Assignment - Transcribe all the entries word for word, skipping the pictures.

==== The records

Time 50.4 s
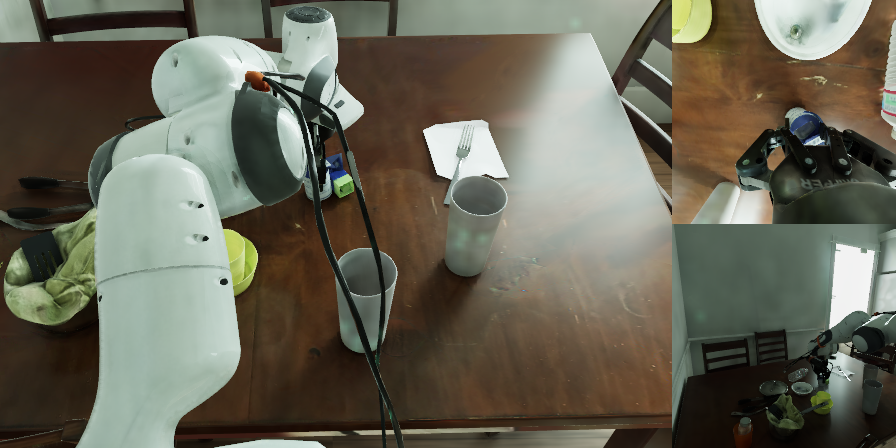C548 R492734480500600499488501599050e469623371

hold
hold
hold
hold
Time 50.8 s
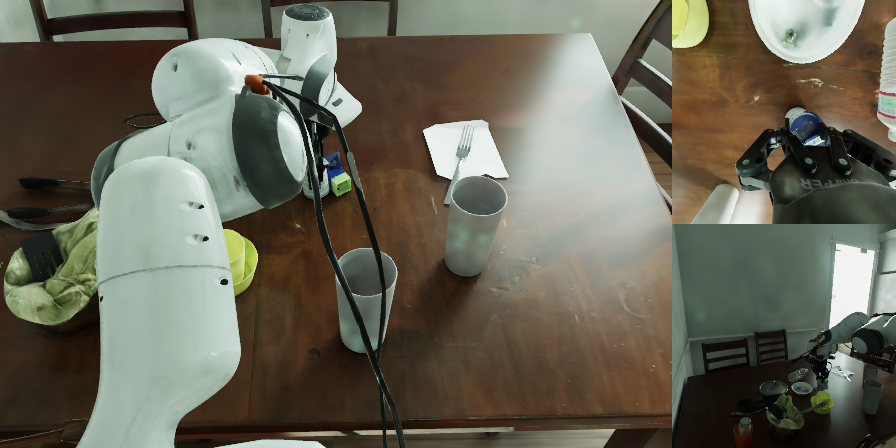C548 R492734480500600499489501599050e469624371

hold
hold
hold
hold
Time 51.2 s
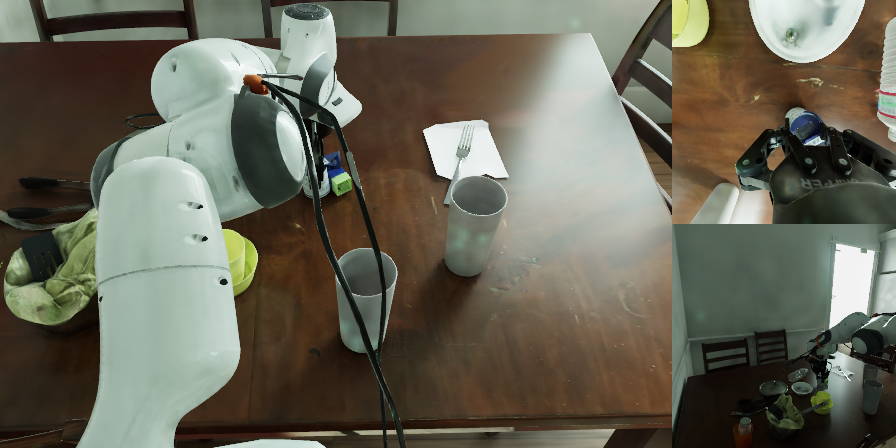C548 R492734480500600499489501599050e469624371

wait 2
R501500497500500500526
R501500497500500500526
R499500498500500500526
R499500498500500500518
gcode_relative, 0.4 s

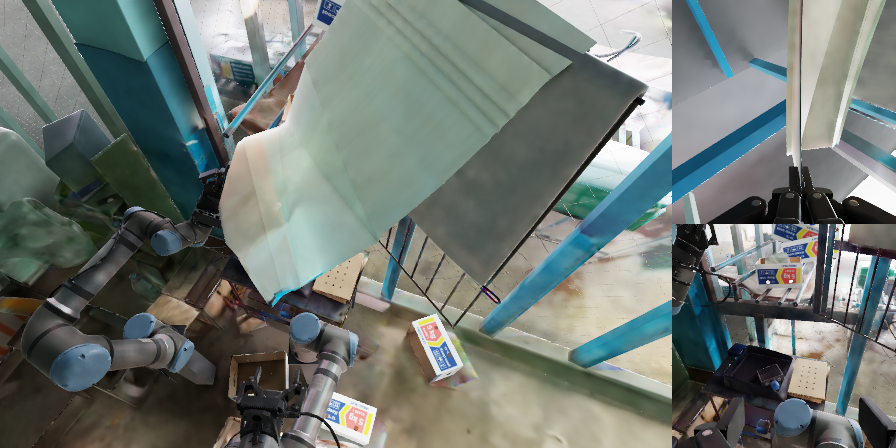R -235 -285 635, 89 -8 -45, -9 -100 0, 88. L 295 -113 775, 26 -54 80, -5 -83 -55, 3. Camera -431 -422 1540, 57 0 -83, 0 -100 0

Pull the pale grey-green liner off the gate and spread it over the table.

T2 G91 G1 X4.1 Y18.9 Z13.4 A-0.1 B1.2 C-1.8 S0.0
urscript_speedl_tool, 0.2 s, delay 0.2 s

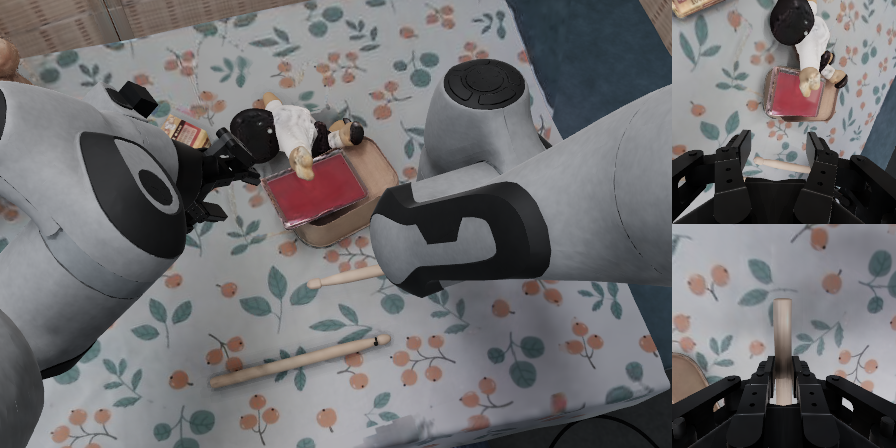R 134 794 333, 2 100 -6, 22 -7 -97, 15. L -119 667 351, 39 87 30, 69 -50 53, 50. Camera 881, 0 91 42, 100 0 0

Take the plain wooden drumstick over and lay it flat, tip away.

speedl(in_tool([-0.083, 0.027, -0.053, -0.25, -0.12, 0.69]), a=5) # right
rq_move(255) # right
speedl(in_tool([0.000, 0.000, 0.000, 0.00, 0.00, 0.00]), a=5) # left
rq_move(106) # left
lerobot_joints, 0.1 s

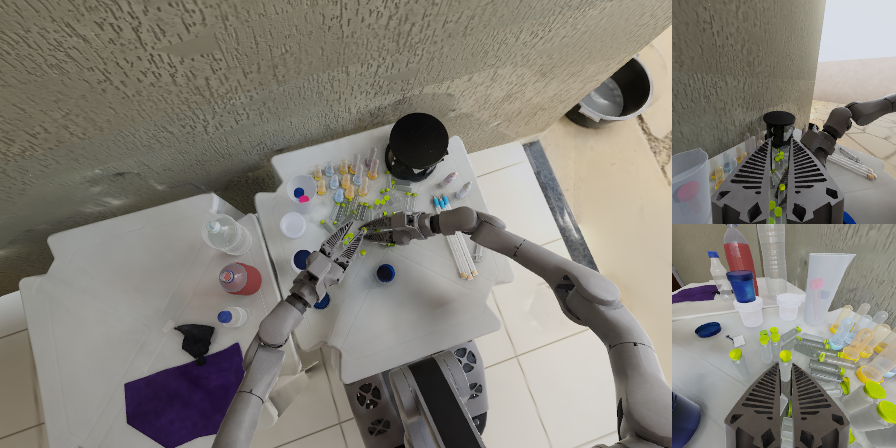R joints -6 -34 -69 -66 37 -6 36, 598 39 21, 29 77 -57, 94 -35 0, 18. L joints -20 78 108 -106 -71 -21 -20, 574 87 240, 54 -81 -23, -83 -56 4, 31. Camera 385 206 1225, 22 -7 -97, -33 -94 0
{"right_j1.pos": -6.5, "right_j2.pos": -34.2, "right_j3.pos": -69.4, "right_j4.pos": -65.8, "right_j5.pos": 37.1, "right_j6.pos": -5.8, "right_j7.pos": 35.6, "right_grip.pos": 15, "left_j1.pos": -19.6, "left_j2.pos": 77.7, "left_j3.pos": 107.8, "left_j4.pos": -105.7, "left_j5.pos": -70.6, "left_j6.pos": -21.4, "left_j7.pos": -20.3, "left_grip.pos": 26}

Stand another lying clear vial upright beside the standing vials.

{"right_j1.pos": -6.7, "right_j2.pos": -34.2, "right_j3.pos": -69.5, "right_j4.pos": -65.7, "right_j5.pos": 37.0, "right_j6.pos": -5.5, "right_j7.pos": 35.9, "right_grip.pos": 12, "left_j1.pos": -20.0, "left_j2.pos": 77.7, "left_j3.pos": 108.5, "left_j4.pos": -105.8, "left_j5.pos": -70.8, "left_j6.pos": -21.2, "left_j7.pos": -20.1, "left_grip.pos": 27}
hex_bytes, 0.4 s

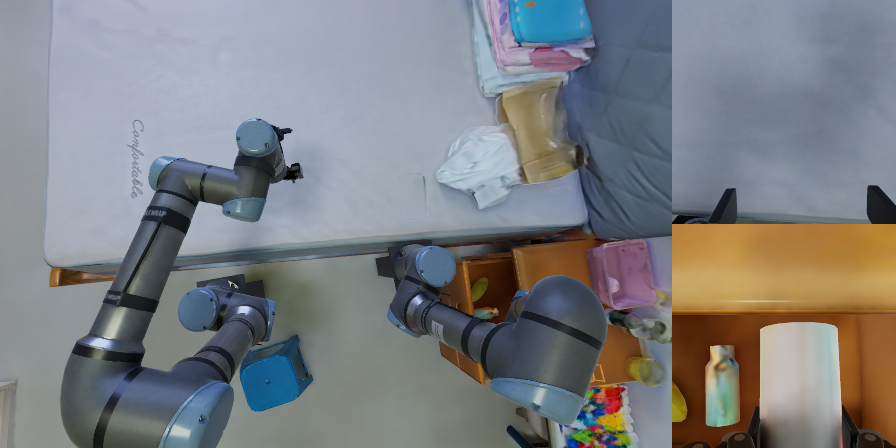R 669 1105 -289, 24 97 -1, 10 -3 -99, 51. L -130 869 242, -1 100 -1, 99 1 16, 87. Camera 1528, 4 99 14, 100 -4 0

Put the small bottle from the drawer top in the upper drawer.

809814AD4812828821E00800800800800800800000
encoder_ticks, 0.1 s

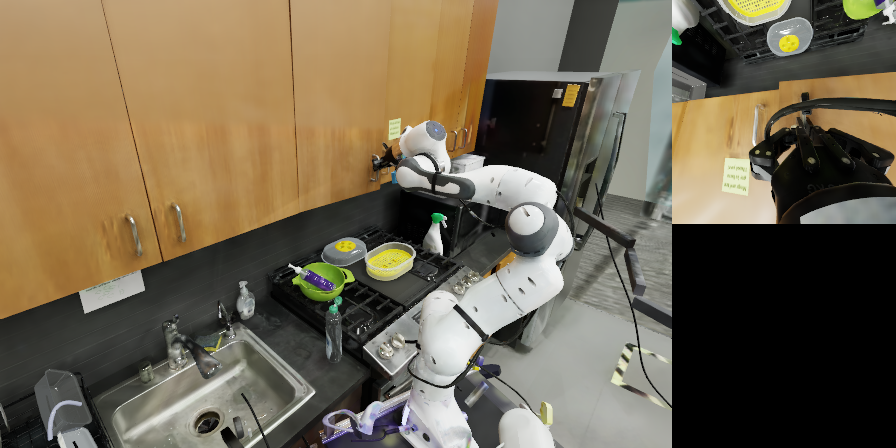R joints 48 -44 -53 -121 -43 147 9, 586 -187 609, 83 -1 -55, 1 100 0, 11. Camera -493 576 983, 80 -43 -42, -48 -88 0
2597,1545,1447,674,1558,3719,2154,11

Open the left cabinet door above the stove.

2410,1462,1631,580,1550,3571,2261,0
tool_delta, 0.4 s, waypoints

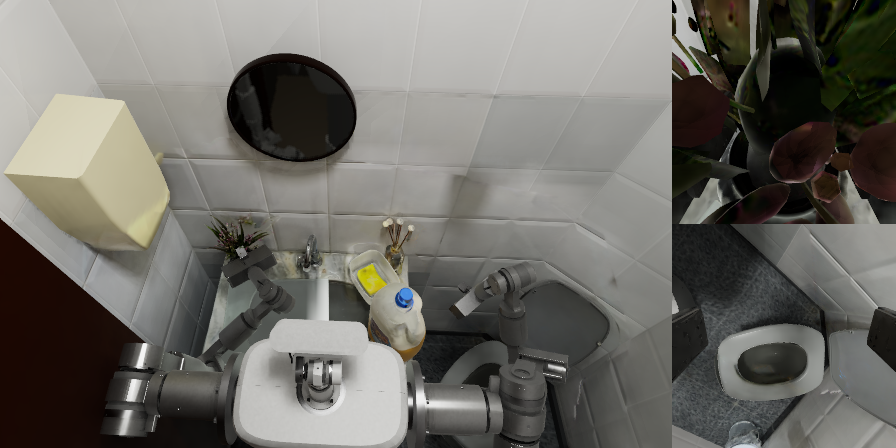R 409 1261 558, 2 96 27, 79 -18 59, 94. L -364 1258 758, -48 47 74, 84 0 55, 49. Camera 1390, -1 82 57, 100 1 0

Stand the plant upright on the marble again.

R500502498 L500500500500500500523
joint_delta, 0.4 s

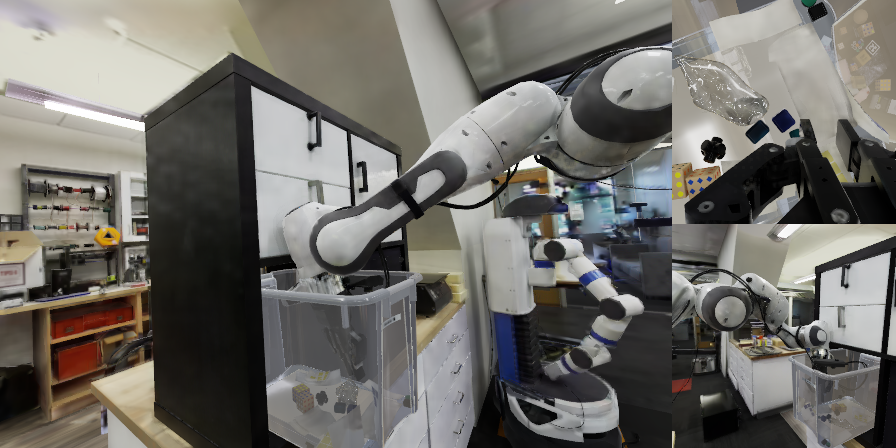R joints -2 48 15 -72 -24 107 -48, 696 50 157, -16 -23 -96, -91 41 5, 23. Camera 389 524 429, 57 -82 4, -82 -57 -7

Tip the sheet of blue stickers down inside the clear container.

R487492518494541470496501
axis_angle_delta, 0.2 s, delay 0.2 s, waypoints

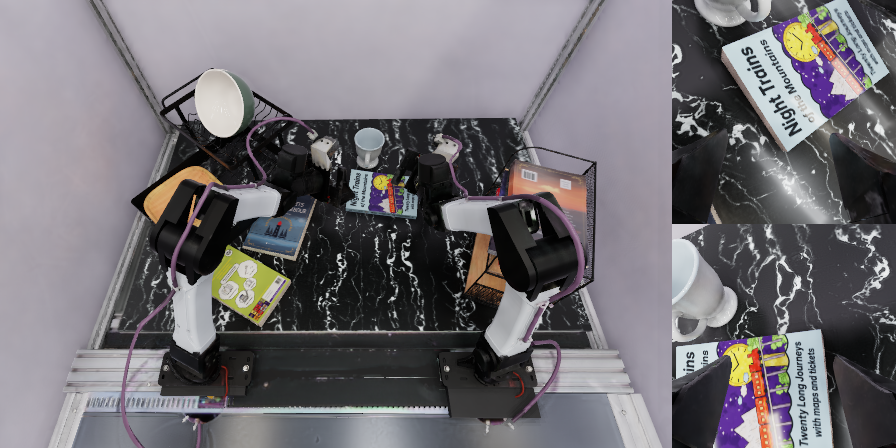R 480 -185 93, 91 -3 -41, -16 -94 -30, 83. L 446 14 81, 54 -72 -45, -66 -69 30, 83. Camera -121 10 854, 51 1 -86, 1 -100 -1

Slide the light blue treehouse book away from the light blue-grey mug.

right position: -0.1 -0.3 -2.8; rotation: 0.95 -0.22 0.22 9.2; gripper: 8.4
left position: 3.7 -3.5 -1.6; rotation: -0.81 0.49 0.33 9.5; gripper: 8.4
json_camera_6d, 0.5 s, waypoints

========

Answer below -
Time 50.4 s
C548 R492734480500600499488501599050e469623371

hold
hold
hold
hold
Time 50.8 s
C548 R492734480500600499489501599050e469624371

hold
hold
hold
hold
Time 51.2 s
C548 R492734480500600499489501599050e469624371

wait 2
R501500497500500500526
R501500497500500500526
R499500498500500500526
R499500498500500500518
gcode_relative, 0.4 s

R -235 -285 635, 89 -8 -45, -9 -100 0, 88. L 295 -113 775, 26 -54 80, -5 -83 -55, 3. Camera -431 -422 1540, 57 0 -83, 0 -100 0

Pull the pale grey-green liner off the gate and spread it over the table.

T2 G91 G1 X4.1 Y18.9 Z13.4 A-0.1 B1.2 C-1.8 S0.0
urscript_speedl_tool, 0.2 s, delay 0.2 s

R 134 794 333, 2 100 -6, 22 -7 -97, 15. L -119 667 351, 39 87 30, 69 -50 53, 50. Camera 881, 0 91 42, 100 0 0

Take the plain wooden drumstick over and lay it flat, tip away.

speedl(in_tool([-0.083, 0.027, -0.053, -0.25, -0.12, 0.69]), a=5) # right
rq_move(255) # right
speedl(in_tool([0.000, 0.000, 0.000, 0.00, 0.00, 0.00]), a=5) # left
rq_move(106) # left
lerobot_joints, 0.1 s

R joints -6 -34 -69 -66 37 -6 36, 598 39 21, 29 77 -57, 94 -35 0, 18. L joints -20 78 108 -106 -71 -21 -20, 574 87 240, 54 -81 -23, -83 -56 4, 31. Camera 385 206 1225, 22 -7 -97, -33 -94 0
{"right_j1.pos": -6.5, "right_j2.pos": -34.2, "right_j3.pos": -69.4, "right_j4.pos": -65.8, "right_j5.pos": 37.1, "right_j6.pos": -5.8, "right_j7.pos": 35.6, "right_grip.pos": 15, "left_j1.pos": -19.6, "left_j2.pos": 77.7, "left_j3.pos": 107.8, "left_j4.pos": -105.7, "left_j5.pos": -70.6, "left_j6.pos": -21.4, "left_j7.pos": -20.3, "left_grip.pos": 26}

Stand another lying clear vial upright beside the standing vials.

{"right_j1.pos": -6.7, "right_j2.pos": -34.2, "right_j3.pos": -69.5, "right_j4.pos": -65.7, "right_j5.pos": 37.0, "right_j6.pos": -5.5, "right_j7.pos": 35.9, "right_grip.pos": 12, "left_j1.pos": -20.0, "left_j2.pos": 77.7, "left_j3.pos": 108.5, "left_j4.pos": -105.8, "left_j5.pos": -70.8, "left_j6.pos": -21.2, "left_j7.pos": -20.1, "left_grip.pos": 27}
hex_bytes, 0.4 s

R 669 1105 -289, 24 97 -1, 10 -3 -99, 51. L -130 869 242, -1 100 -1, 99 1 16, 87. Camera 1528, 4 99 14, 100 -4 0

Put the small bottle from the drawer top in the upper drawer.

809814AD4812828821E00800800800800800800000
encoder_ticks, 0.1 s

R joints 48 -44 -53 -121 -43 147 9, 586 -187 609, 83 -1 -55, 1 100 0, 11. Camera -493 576 983, 80 -43 -42, -48 -88 0
2597,1545,1447,674,1558,3719,2154,11

Open the left cabinet door above the stove.

2410,1462,1631,580,1550,3571,2261,0
tool_delta, 0.4 s, waypoints

R 409 1261 558, 2 96 27, 79 -18 59, 94. L -364 1258 758, -48 47 74, 84 0 55, 49. Camera 1390, -1 82 57, 100 1 0

Stand the plant upright on the marble again.

R500502498 L500500500500500500523
joint_delta, 0.4 s

R joints -2 48 15 -72 -24 107 -48, 696 50 157, -16 -23 -96, -91 41 5, 23. Camera 389 524 429, 57 -82 4, -82 -57 -7

Tip the sheet of blue stickers down inside the clear container.

R487492518494541470496501
axis_angle_delta, 0.2 s, delay 0.2 s, waypoints

R 480 -185 93, 91 -3 -41, -16 -94 -30, 83. L 446 14 81, 54 -72 -45, -66 -69 30, 83. Camera -121 10 854, 51 1 -86, 1 -100 -1

Slide the light blue treehouse book away from the light blue-grey mug.

right position: -0.1 -0.3 -2.8; rotation: 0.95 -0.22 0.22 9.2; gripper: 8.4
left position: 3.7 -3.5 -1.6; rotation: -0.81 0.49 0.33 9.5; gripper: 8.4
json_camera_6d, 0.5 s, waypoints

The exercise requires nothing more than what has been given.